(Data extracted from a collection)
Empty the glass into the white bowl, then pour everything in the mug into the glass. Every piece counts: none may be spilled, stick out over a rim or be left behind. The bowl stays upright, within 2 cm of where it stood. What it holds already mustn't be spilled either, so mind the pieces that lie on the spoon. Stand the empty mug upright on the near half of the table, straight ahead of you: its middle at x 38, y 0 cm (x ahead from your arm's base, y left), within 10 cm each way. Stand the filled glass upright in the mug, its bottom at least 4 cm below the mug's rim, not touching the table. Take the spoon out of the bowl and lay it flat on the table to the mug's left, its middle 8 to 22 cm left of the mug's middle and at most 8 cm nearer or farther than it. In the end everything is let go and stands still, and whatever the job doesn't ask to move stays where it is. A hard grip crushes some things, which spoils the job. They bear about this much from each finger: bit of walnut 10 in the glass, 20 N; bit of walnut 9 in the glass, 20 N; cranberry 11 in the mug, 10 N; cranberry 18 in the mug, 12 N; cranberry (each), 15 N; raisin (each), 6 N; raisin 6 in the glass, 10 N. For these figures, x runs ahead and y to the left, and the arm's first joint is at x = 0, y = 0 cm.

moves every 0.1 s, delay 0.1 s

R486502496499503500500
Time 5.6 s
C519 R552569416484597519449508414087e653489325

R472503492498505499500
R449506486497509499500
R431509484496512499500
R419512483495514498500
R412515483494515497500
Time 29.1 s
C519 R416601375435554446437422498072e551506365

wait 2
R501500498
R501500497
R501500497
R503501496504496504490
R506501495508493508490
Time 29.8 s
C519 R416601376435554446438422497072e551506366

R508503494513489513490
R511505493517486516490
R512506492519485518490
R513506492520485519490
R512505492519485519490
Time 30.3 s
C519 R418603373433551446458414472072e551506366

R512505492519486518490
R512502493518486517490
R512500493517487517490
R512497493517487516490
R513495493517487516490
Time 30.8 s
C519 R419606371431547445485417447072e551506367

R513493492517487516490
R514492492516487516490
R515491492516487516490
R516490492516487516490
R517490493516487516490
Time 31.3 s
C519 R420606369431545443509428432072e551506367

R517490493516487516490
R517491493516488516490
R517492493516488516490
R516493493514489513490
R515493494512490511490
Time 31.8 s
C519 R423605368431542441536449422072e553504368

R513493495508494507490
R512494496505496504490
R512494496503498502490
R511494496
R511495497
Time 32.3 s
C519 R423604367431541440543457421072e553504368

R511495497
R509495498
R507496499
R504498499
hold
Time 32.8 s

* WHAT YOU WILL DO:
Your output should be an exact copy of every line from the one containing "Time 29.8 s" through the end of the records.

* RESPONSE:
Time 29.8 s
C519 R416601376435554446438422497072e551506366

R508503494513489513490
R511505493517486516490
R512506492519485518490
R513506492520485519490
R512505492519485519490
Time 30.3 s
C519 R418603373433551446458414472072e551506366

R512505492519486518490
R512502493518486517490
R512500493517487517490
R512497493517487516490
R513495493517487516490
Time 30.8 s
C519 R419606371431547445485417447072e551506367

R513493492517487516490
R514492492516487516490
R515491492516487516490
R516490492516487516490
R517490493516487516490
Time 31.3 s
C519 R420606369431545443509428432072e551506367

R517490493516487516490
R517491493516488516490
R517492493516488516490
R516493493514489513490
R515493494512490511490
Time 31.8 s
C519 R423605368431542441536449422072e553504368

R513493495508494507490
R512494496505496504490
R512494496503498502490
R511494496
R511495497
Time 32.3 s
C519 R423604367431541440543457421072e553504368

R511495497
R509495498
R507496499
R504498499
hold
Time 32.8 s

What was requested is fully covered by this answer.